K. A. WISNIEWSKI is editor of The Comedy of Dave Chappelle: Critical Essays (2009). His critical and creative work has appeared in a number of journals and anthologies, most recently in The
Chariton Review
, Bluestem, The Maryland Historical Magazine, The Chiron Review, CAIRN, and the Sierra Nevada Review. He teaches Public History at Stevenson University in Baltimore, MD.

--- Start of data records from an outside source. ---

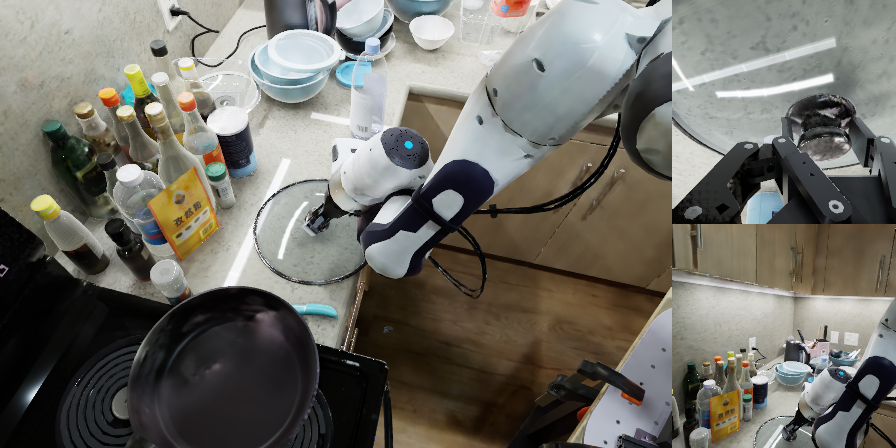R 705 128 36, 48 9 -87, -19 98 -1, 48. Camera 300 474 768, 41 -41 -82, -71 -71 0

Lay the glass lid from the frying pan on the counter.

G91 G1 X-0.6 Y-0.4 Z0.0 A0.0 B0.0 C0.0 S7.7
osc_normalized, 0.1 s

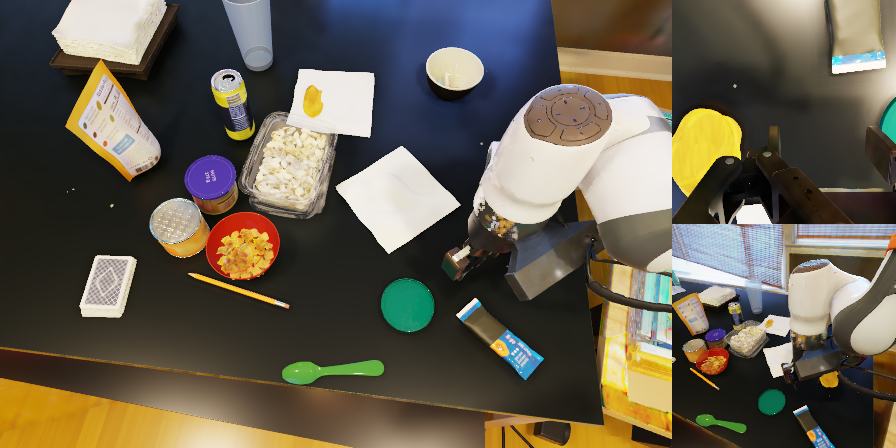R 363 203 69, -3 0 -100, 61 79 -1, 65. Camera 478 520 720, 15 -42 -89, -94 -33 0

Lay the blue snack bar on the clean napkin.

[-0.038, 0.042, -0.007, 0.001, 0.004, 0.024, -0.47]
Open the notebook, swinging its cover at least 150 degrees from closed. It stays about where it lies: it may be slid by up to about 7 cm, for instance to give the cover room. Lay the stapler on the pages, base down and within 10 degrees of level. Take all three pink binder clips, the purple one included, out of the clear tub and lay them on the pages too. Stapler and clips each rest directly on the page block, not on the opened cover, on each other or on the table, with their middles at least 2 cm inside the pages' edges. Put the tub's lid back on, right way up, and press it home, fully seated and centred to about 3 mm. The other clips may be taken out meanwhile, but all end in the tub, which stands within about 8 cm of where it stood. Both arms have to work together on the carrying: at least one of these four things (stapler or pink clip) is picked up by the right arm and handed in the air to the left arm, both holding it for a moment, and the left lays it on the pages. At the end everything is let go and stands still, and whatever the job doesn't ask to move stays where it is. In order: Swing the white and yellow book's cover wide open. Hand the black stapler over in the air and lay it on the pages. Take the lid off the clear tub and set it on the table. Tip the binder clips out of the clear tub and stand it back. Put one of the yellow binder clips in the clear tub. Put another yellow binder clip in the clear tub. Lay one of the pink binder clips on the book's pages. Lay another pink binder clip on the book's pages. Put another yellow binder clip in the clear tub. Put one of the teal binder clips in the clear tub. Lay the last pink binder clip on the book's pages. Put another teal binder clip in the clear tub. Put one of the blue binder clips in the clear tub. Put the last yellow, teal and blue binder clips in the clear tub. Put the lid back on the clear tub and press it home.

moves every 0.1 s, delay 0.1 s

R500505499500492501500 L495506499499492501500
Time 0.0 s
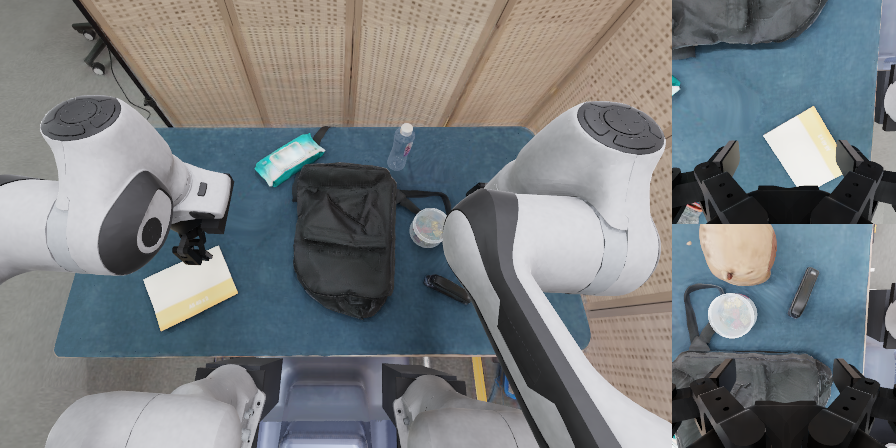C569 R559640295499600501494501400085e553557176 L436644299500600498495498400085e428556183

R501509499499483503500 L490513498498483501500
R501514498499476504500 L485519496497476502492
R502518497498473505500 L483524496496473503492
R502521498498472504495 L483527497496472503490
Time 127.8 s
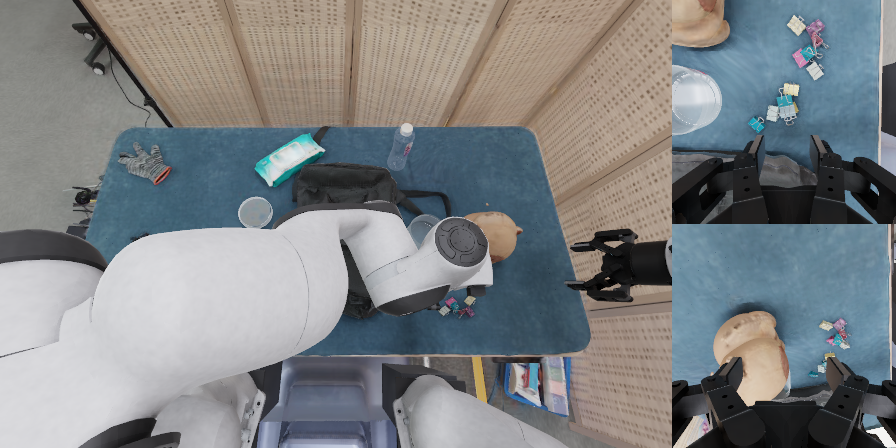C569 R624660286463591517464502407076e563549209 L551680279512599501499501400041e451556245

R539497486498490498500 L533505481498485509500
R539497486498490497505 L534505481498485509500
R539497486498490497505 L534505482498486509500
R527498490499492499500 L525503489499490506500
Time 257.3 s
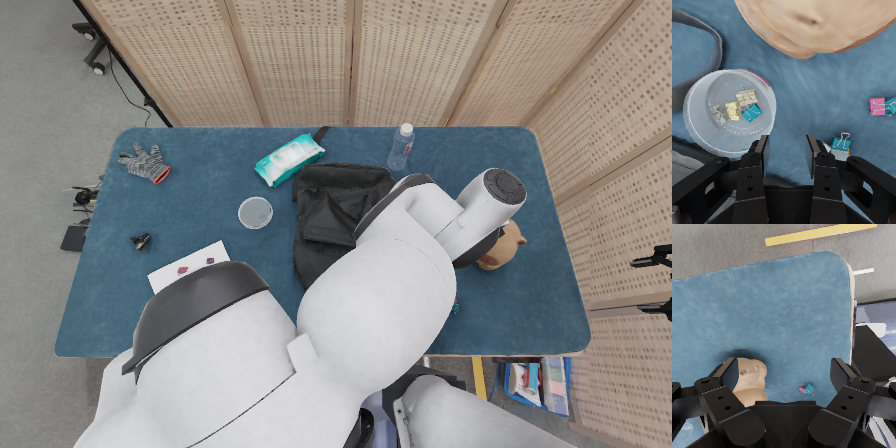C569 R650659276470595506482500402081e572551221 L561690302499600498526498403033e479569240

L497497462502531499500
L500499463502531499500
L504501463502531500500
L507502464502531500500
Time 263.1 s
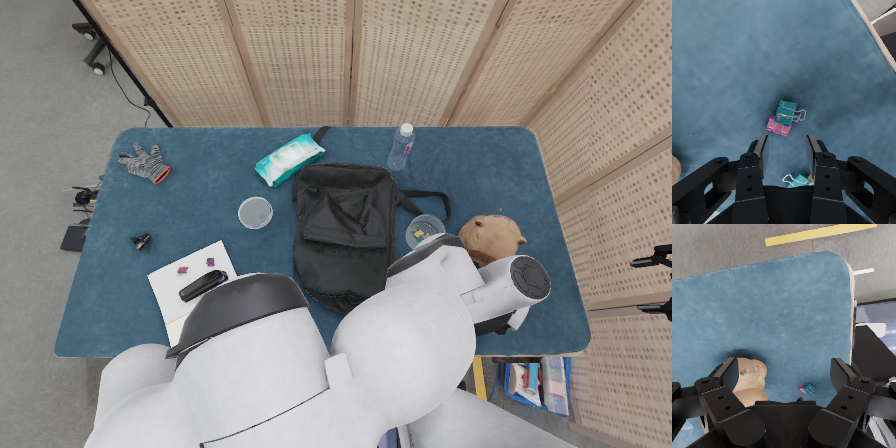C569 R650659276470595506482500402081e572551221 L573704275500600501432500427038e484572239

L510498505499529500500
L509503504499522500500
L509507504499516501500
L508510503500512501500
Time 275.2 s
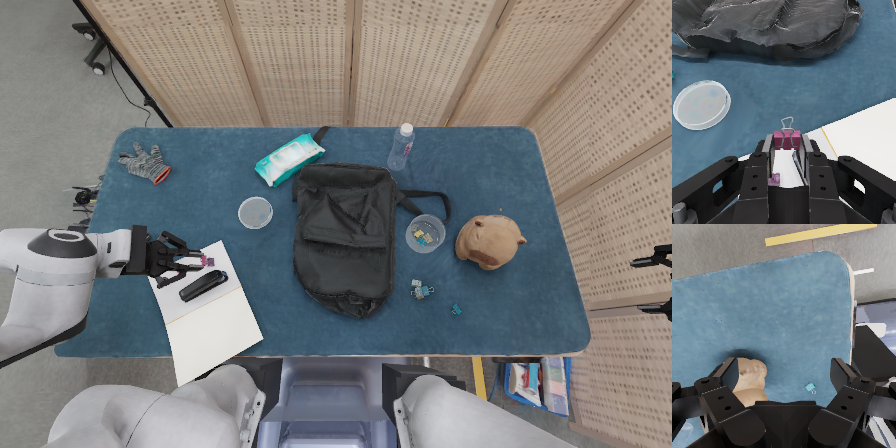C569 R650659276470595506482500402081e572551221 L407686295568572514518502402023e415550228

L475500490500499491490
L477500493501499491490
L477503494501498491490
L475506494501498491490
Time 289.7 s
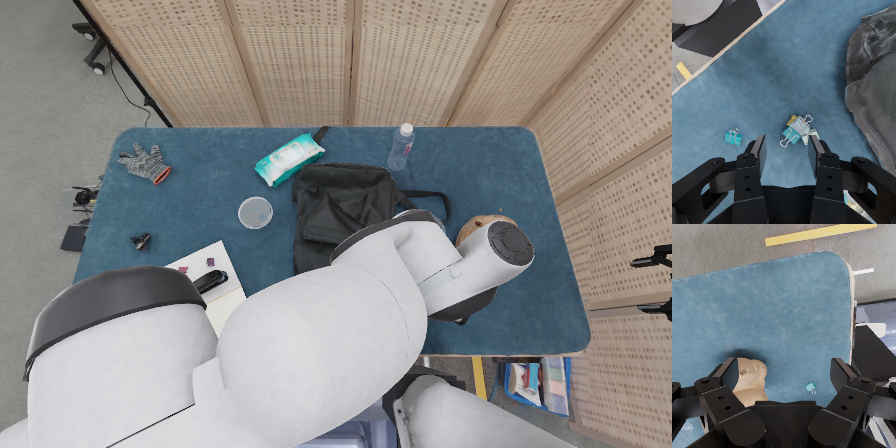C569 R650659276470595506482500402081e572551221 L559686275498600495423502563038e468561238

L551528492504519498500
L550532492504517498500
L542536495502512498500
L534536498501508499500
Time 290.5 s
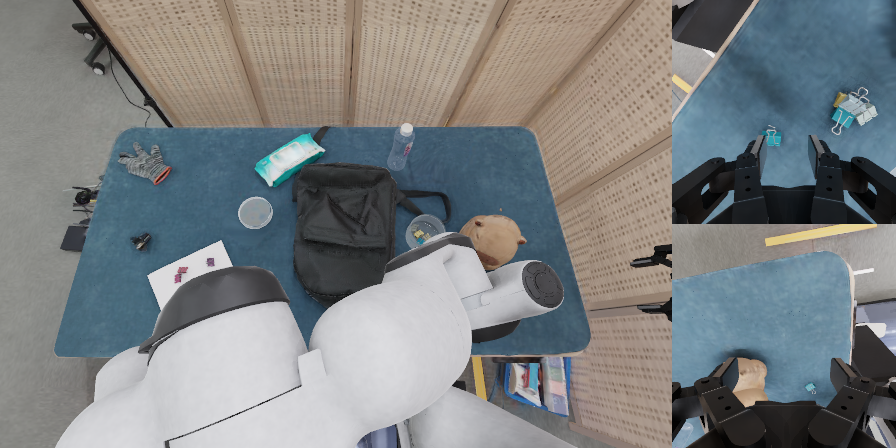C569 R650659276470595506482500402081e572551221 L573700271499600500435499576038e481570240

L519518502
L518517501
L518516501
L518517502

KIRBY WRIGHT was born and raised in Honolulu, Hawaii. He is a graduate of Punahou School in Honolulu and the University of California at San Diego. He received his MFA in Creative Writing from San Francisco State University. Wright has been nominated for two Pushcart Prizes and is a past recipient of the Ann Fields Poetry Prize, the Academy of American Poets Award, the Browning Society Award for Dramatic Monologue, and Arts Council Silicon Valley Fellowships in Poetry and the Novel. Before the City, his first book of poetry, took first place at the 2003 San Diego Book Awards. Wright is also the author of the companion novels Punahou Blues and Moloka'i Nui Ahina, both set in Hawaii. He was a Visiting Fellow at the 2009 International Writers Conference in Hong Kong, where he represented the Pacific Rim region of Hawaii. He was also the 2011 Artist in Residence at Milkwood International, Czech Republic.

RYO YAMAGUCHI’s poems have appeared recently in such magazines as American Letters & Commentary, Birmingham Poetry Review, and Washington Square, among others. He works and lives in Chicago. Please visit him at plotsandoaths.com.